MILANO (ITALPRESS) – Gli agenti della Polizia di Stato, coordinati dalla Procura di Milano – VII Dipartimento, hanno eseguito un’ordinanza di custodia cautelare in carcere nei confronti di un noto rapper milanese di 24 anni, gravemente indiziato del reato di tentato omicidio, porto abusivo di arma da fuoco ed esplosioni pericolose.
L’attività investigativa è nata in seguito alla sparatoria avvenuta in via Cusago, a Settimo Milanese, la sera dell’11 luglio scorso, nel corso della quale due giovani milanesi vennero entrambi raggiunti da colpi d’arma da fuoco alle gambe.
Quella sera gli i poliziotti intervenuti sul posto avevano riscontrato la presenza di uno solo dei feriti che aveva rifiutato il ricovero in ospedale perchè aveva riportato una leggera abrasione alla gamba e aveva manifestato la volontà di non raccontare nulla in merito all’accaduto. Poco dopo la sparatoria un altro giovane si era presentato al Pronto Soccorso dell’ospedale di Vimercate con una ferita d’arma da fuoco ad una gamba, fornendo una fumosa e mendace spiegazione di quanto accadutogli, riconducendo il ferimento all’azione da parte di cinque ignoti aggressori.
La successiva ricostruzione del grave fatto delittuoso è stata il frutto di un’intensa e complessa attività d’indagine condotta dalla Sezione Reati contro la Persona della Squadra Mobile milanese attraverso attività tecniche, analisi di numerosi filmati e acquisizione di dichiarazioni di persone informate sui fatti.

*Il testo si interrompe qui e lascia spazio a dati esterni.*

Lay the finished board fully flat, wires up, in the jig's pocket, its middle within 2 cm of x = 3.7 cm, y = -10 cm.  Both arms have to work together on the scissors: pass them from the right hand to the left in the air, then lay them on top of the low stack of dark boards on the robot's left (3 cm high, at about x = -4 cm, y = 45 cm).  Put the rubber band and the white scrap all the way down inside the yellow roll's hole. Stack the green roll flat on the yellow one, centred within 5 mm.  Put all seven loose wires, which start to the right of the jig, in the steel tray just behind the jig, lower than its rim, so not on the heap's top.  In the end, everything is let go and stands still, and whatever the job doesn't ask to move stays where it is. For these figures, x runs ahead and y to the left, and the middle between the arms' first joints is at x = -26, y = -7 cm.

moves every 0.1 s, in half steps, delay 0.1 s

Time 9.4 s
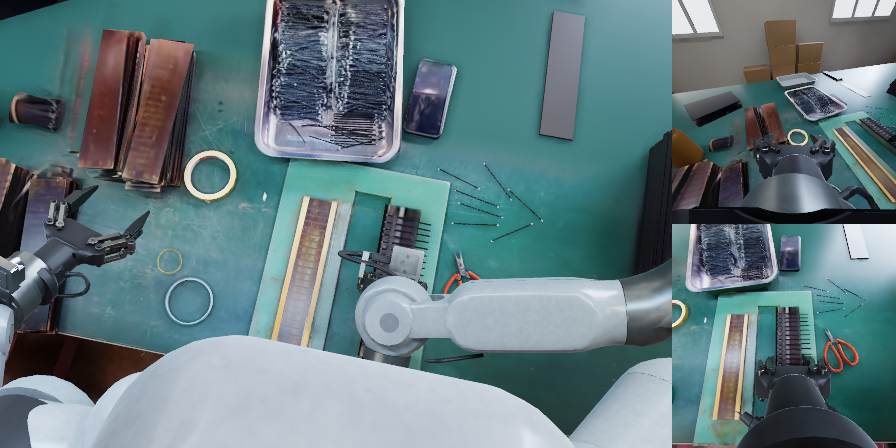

L’attività investigativa, attualmente nella fase delle indagini preliminari, ha consentito agli investigatori di ricondurre l’episodio verosimilmente a pregressi contrasti tra soggetti gravitanti nel mondo rap/trap milanese.
Il tentato omicidio sarebbe avvenuto a culmine del tentativo di aggressione che i due giovani, poi feriti alle gambe, avrebbero messo in atto nei confronti del noto rapper e dei suoi amici.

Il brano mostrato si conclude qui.